Another installment of Never-Ending Stories!
The joy of running a bookshop is the joy of of always discovering books that I need to read. I was always one of those people (I prefer the term ‘gently mad’ as coined by Nicholas Basbanes) who would buy at least three books a week, slowly stock-piling and collecting. I loved touching the covers and contemplating for long stretches of time which of them were coming home with me.
The joy of visiting bookshops and the joy of selecting new and secondhand books for my shop is a tactile, deep time, where I lose everything else. The book holds its sway. Now, I would like to share monthly lists of new and secondhand books that I plan on reading (or re-reading) and collecting for my personal library in 2012. Read on!
All books are now -or soon to be- in the shop. I also am happy to ship to our out-of-town friends!

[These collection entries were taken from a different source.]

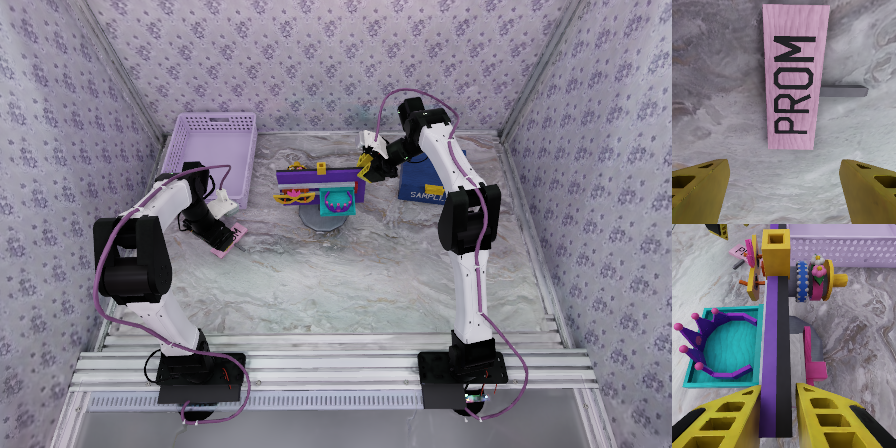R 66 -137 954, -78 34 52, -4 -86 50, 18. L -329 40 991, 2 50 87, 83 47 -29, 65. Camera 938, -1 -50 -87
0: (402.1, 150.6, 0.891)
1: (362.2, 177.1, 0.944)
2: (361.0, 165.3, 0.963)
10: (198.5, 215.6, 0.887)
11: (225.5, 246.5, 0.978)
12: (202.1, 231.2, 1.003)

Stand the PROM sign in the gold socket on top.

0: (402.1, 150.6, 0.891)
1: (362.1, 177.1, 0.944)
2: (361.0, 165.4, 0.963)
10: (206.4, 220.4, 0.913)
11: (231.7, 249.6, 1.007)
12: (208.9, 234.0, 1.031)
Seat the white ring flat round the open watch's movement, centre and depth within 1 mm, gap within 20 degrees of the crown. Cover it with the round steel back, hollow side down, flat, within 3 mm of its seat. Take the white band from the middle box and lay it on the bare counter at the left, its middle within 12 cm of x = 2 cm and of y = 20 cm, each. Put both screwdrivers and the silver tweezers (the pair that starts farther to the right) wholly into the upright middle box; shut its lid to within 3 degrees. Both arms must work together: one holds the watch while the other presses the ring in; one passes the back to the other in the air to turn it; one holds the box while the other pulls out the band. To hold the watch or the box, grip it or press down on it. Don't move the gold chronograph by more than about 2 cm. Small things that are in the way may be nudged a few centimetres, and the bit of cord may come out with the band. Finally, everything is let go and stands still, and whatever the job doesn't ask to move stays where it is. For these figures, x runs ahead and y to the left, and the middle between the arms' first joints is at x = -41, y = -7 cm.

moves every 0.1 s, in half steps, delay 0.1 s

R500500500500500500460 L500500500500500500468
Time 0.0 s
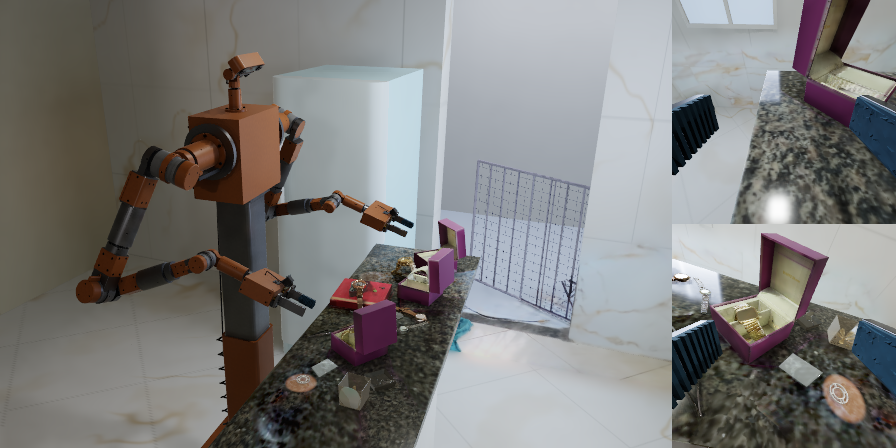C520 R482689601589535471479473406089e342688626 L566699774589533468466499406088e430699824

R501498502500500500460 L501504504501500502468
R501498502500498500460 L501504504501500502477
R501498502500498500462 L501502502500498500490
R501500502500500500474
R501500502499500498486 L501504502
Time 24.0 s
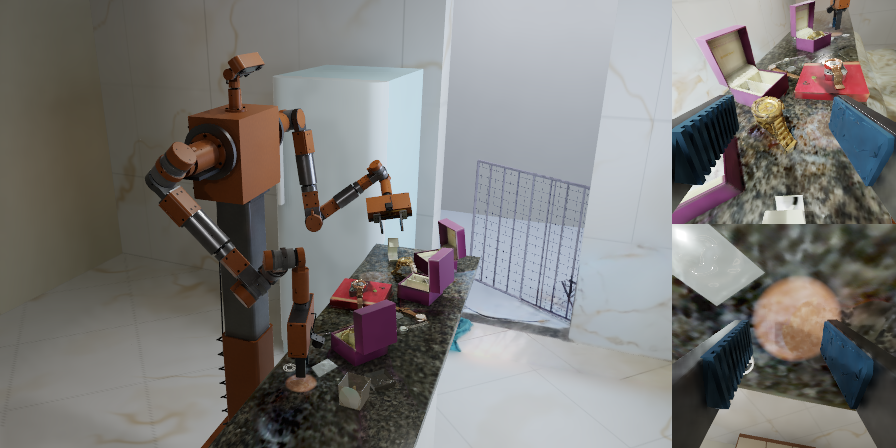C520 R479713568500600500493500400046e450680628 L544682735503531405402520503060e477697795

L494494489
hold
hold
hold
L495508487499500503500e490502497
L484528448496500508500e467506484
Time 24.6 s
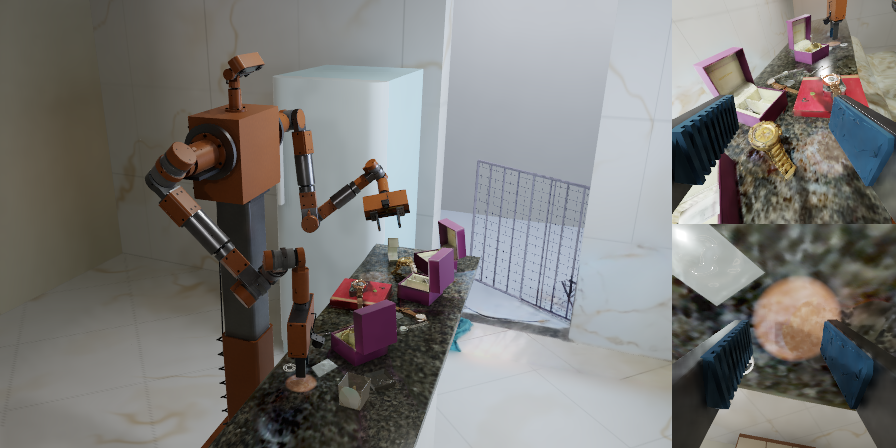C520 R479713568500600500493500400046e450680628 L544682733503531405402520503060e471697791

Calvin Moretti can’t believe how much his life sucks. He’s a twenty-four-year-old film school dropout living at home again and working as an assistant teacher at a preschool for autistic kids. His insufferable go-getter older brother is also living at home, as is his kid sister, who’s still in high school and has just confided to Cal that she’s pregnant. What’s more, Calvin’s father, a career pilot, is temporarily grounded and obsessed with his own mortality. and his ever-stalwart mother is now crumbling under the pressure of mounting bills and the imminent loss of their Sleepy Hollow, New York, home: the only thing keeping the Morettis moored. Can things get worse? Oh, yes, they can.
In a future Chicago, 16-year-old Beatrice Prior must choose among five predetermined factions to define her identity for the rest of her life, a decision made more difficult when she discovers that she is an anomaly who does not fit into any one group, and that the society she lives in is not perfect after all.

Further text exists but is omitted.